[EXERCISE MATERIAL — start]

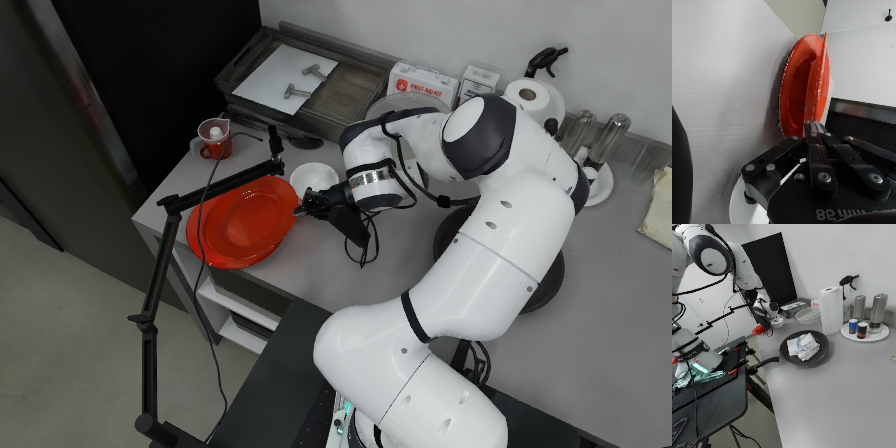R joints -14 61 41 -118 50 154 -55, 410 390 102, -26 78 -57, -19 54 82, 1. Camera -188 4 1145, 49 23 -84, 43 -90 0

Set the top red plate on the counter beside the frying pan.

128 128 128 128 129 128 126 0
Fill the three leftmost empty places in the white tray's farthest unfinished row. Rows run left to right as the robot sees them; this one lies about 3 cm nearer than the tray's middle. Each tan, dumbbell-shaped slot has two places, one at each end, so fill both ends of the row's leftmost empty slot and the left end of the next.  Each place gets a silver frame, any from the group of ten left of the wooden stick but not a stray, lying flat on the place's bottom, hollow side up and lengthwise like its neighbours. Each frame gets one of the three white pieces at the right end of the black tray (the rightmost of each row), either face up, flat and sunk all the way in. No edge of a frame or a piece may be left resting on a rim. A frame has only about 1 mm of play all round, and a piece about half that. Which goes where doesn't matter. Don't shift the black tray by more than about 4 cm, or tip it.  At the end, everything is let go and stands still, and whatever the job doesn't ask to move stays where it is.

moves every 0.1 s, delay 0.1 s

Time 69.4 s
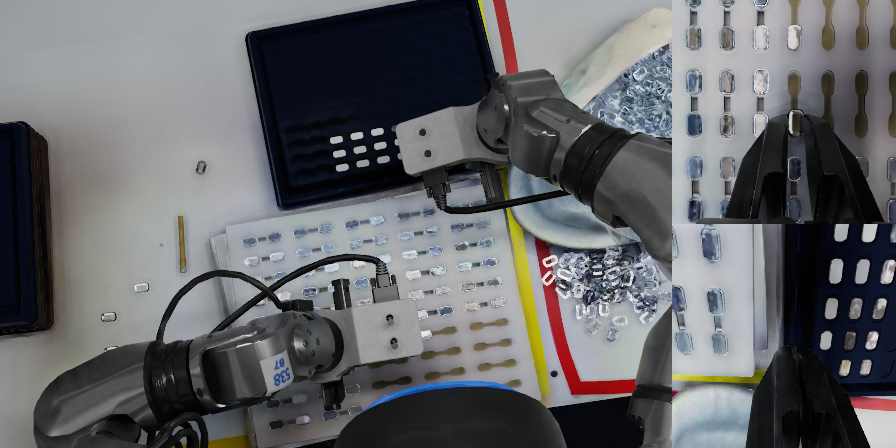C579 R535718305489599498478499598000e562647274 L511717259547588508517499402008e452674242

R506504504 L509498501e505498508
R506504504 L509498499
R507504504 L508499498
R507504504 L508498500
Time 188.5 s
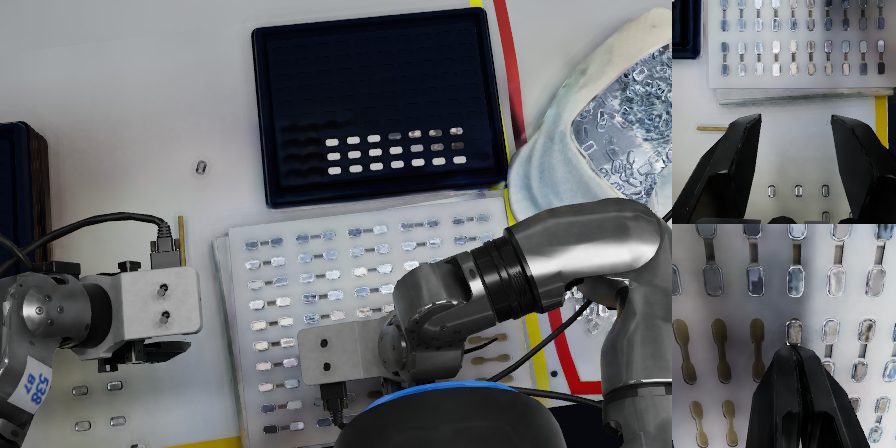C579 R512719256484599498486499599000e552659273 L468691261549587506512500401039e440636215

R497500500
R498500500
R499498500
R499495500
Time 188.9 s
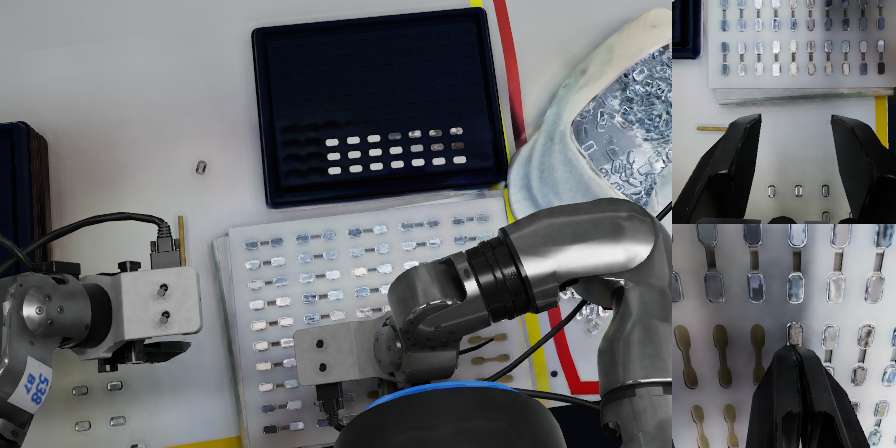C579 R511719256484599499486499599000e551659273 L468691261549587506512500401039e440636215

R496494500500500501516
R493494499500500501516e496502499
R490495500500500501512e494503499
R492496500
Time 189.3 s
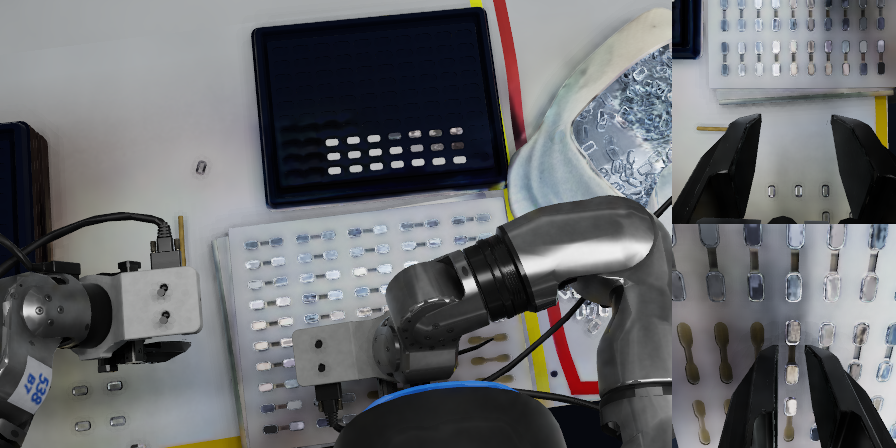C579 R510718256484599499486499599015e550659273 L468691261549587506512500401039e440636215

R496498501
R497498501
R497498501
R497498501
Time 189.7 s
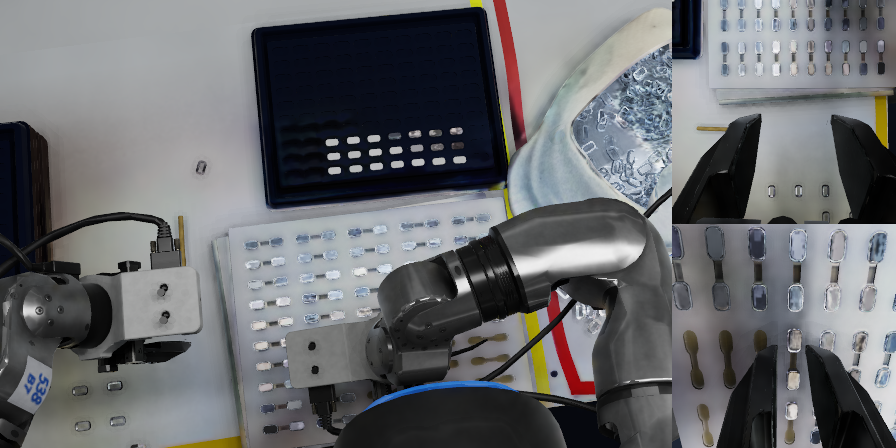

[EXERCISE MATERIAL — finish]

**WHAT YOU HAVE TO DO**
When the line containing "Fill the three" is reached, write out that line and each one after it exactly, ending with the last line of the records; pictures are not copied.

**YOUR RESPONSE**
Fill the three leftmost empty places in the white tray's farthest unfinished row. Rows run left to right as the robot sees them; this one lies about 3 cm nearer than the tray's middle. Each tan, dumbbell-shaped slot has two places, one at each end, so fill both ends of the row's leftmost empty slot and the left end of the next.  Each place gets a silver frame, any from the group of ten left of the wooden stick but not a stray, lying flat on the place's bottom, hollow side up and lengthwise like its neighbours. Each frame gets one of the three white pieces at the right end of the black tray (the rightmost of each row), either face up, flat and sunk all the way in. No edge of a frame or a piece may be left resting on a rim. A frame has only about 1 mm of play all round, and a piece about half that. Which goes where doesn't matter. Don't shift the black tray by more than about 4 cm, or tip it.  At the end, everything is let go and stands still, and whatever the job doesn't ask to move stays where it is.

moves every 0.1 s, delay 0.1 s

Time 69.4 s
C579 R535718305489599498478499598000e562647274 L511717259547588508517499402008e452674242

R506504504 L509498501e505498508
R506504504 L509498499
R507504504 L508499498
R507504504 L508498500
Time 188.5 s
C579 R512719256484599498486499599000e552659273 L468691261549587506512500401039e440636215

R497500500
R498500500
R499498500
R499495500
Time 188.9 s
C579 R511719256484599499486499599000e551659273 L468691261549587506512500401039e440636215

R496494500500500501516
R493494499500500501516e496502499
R490495500500500501512e494503499
R492496500
Time 189.3 s
C579 R510718256484599499486499599015e550659273 L468691261549587506512500401039e440636215

R496498501
R497498501
R497498501
R497498501
Time 189.7 s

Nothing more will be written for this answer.